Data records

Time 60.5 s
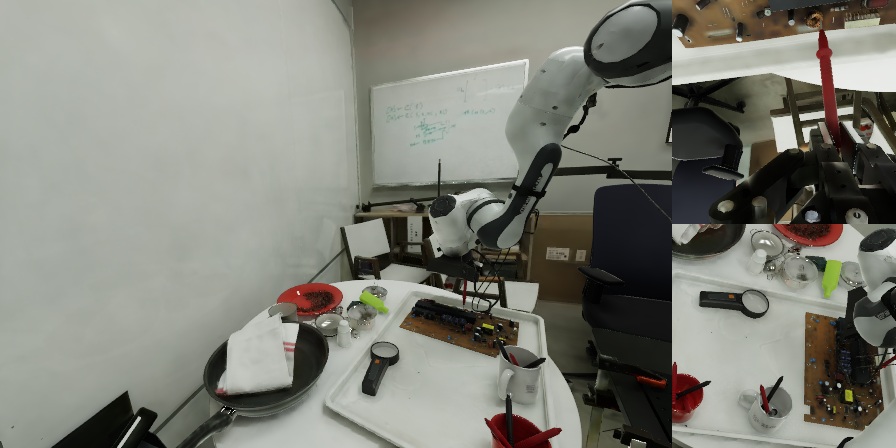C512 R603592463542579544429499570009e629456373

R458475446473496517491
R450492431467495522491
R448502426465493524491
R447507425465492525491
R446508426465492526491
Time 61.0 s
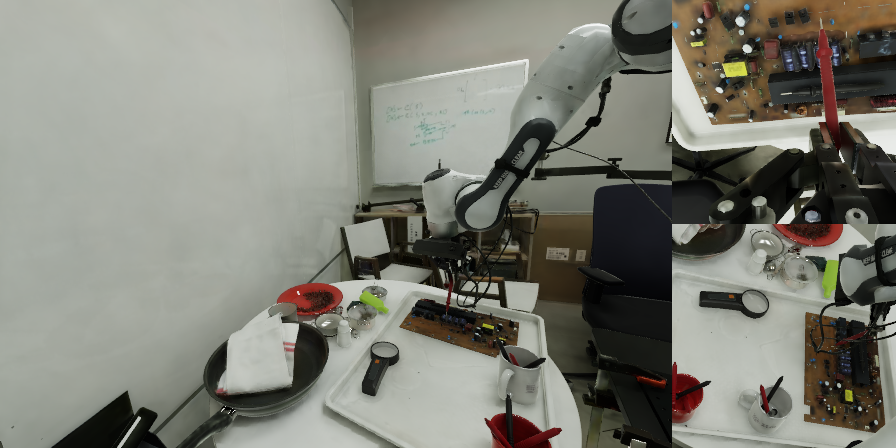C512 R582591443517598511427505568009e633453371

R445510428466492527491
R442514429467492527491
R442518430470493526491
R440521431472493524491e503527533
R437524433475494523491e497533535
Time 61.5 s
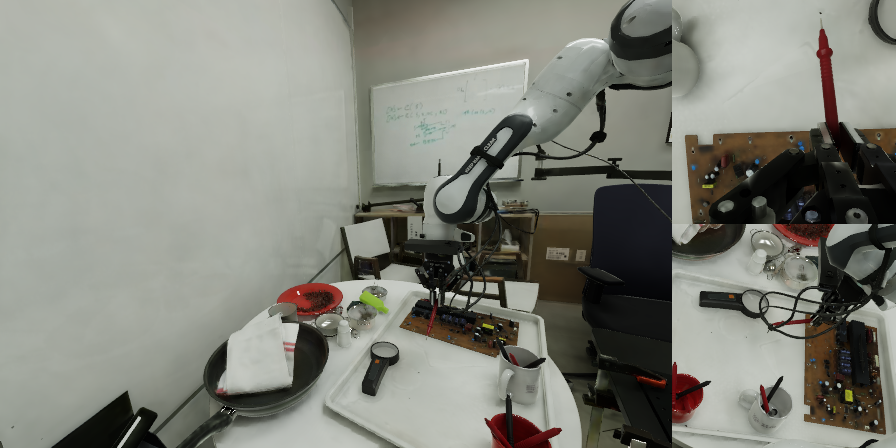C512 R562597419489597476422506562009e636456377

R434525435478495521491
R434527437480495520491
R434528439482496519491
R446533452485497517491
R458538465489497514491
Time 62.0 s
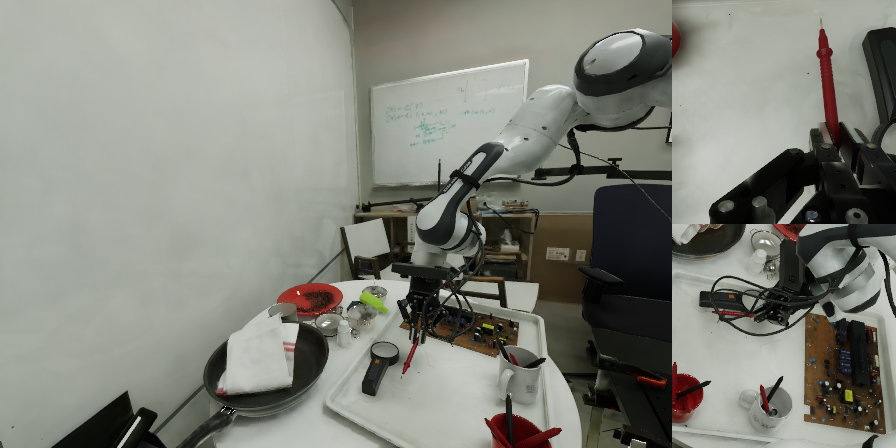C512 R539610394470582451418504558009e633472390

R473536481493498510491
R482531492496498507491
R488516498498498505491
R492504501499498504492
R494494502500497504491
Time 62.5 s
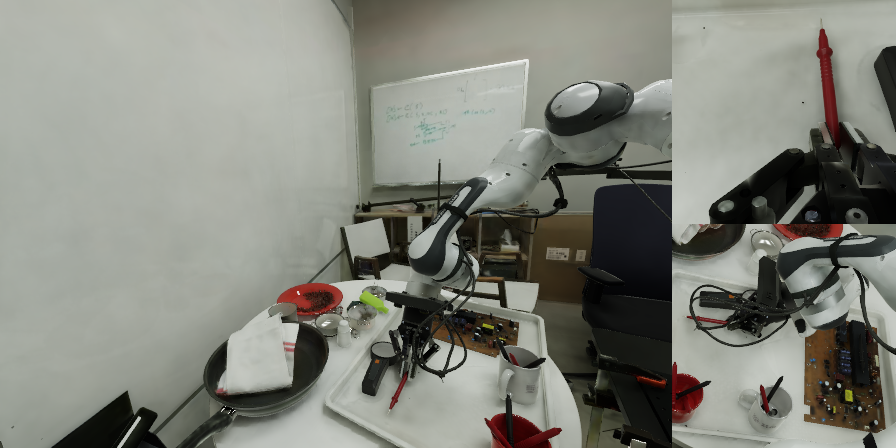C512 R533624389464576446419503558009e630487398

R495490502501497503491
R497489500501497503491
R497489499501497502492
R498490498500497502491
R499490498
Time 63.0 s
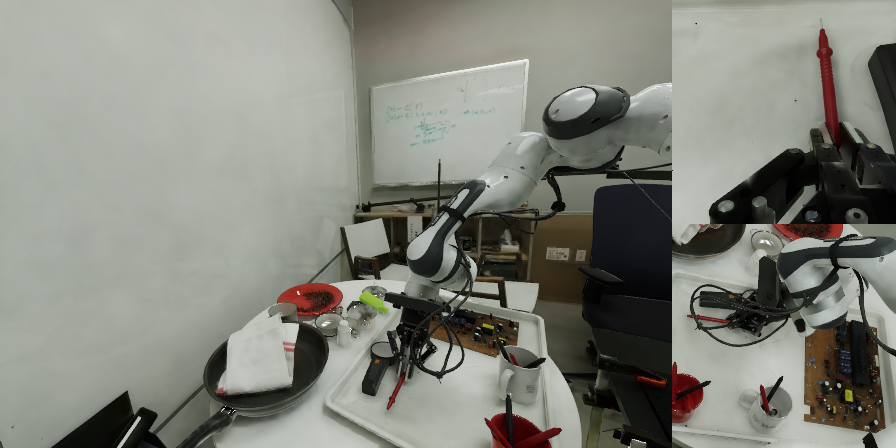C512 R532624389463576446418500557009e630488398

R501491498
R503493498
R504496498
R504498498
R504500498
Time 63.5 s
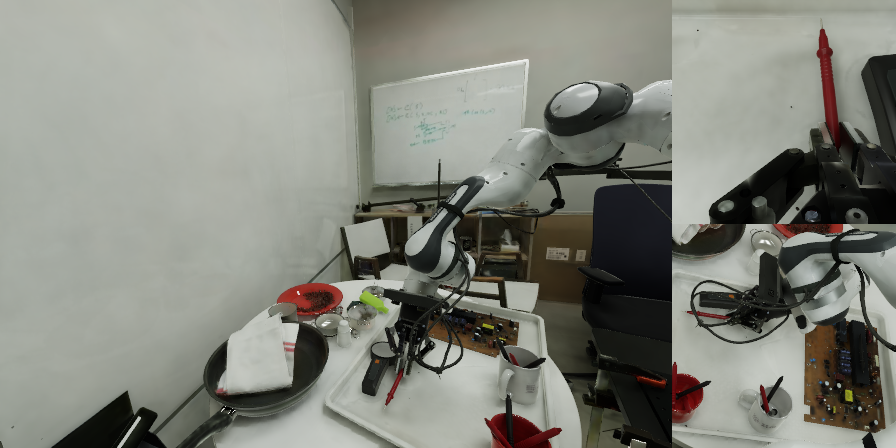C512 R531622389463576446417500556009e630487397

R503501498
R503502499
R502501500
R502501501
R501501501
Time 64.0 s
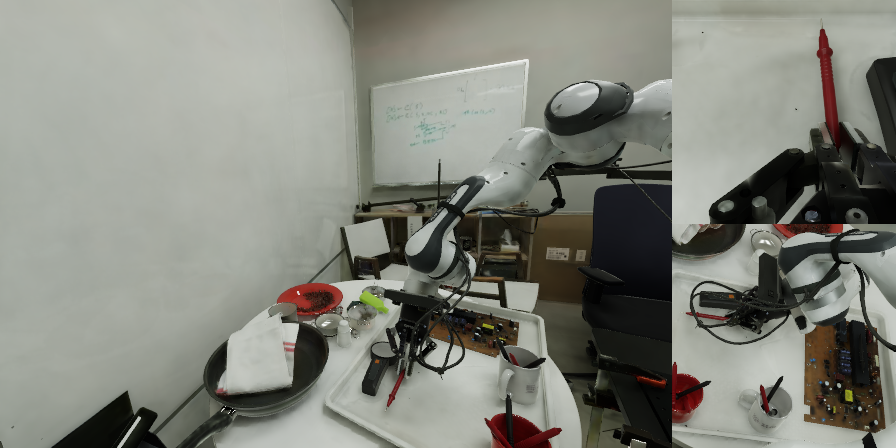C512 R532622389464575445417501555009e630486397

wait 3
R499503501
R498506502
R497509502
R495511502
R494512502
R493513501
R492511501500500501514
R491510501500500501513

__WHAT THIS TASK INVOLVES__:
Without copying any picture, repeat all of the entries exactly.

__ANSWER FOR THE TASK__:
Time 60.5 s
C512 R603592463542579544429499570009e629456373

R458475446473496517491
R450492431467495522491
R448502426465493524491
R447507425465492525491
R446508426465492526491
Time 61.0 s
C512 R582591443517598511427505568009e633453371

R445510428466492527491
R442514429467492527491
R442518430470493526491
R440521431472493524491e503527533
R437524433475494523491e497533535
Time 61.5 s
C512 R562597419489597476422506562009e636456377

R434525435478495521491
R434527437480495520491
R434528439482496519491
R446533452485497517491
R458538465489497514491
Time 62.0 s
C512 R539610394470582451418504558009e633472390

R473536481493498510491
R482531492496498507491
R488516498498498505491
R492504501499498504492
R494494502500497504491
Time 62.5 s
C512 R533624389464576446419503558009e630487398

R495490502501497503491
R497489500501497503491
R497489499501497502492
R498490498500497502491
R499490498
Time 63.0 s
C512 R532624389463576446418500557009e630488398

R501491498
R503493498
R504496498
R504498498
R504500498
Time 63.5 s
C512 R531622389463576446417500556009e630487397

R503501498
R503502499
R502501500
R502501501
R501501501
Time 64.0 s
C512 R532622389464575445417501555009e630486397

wait 3
R499503501
R498506502
R497509502
R495511502
R494512502
R493513501
R492511501500500501514
R491510501500500501513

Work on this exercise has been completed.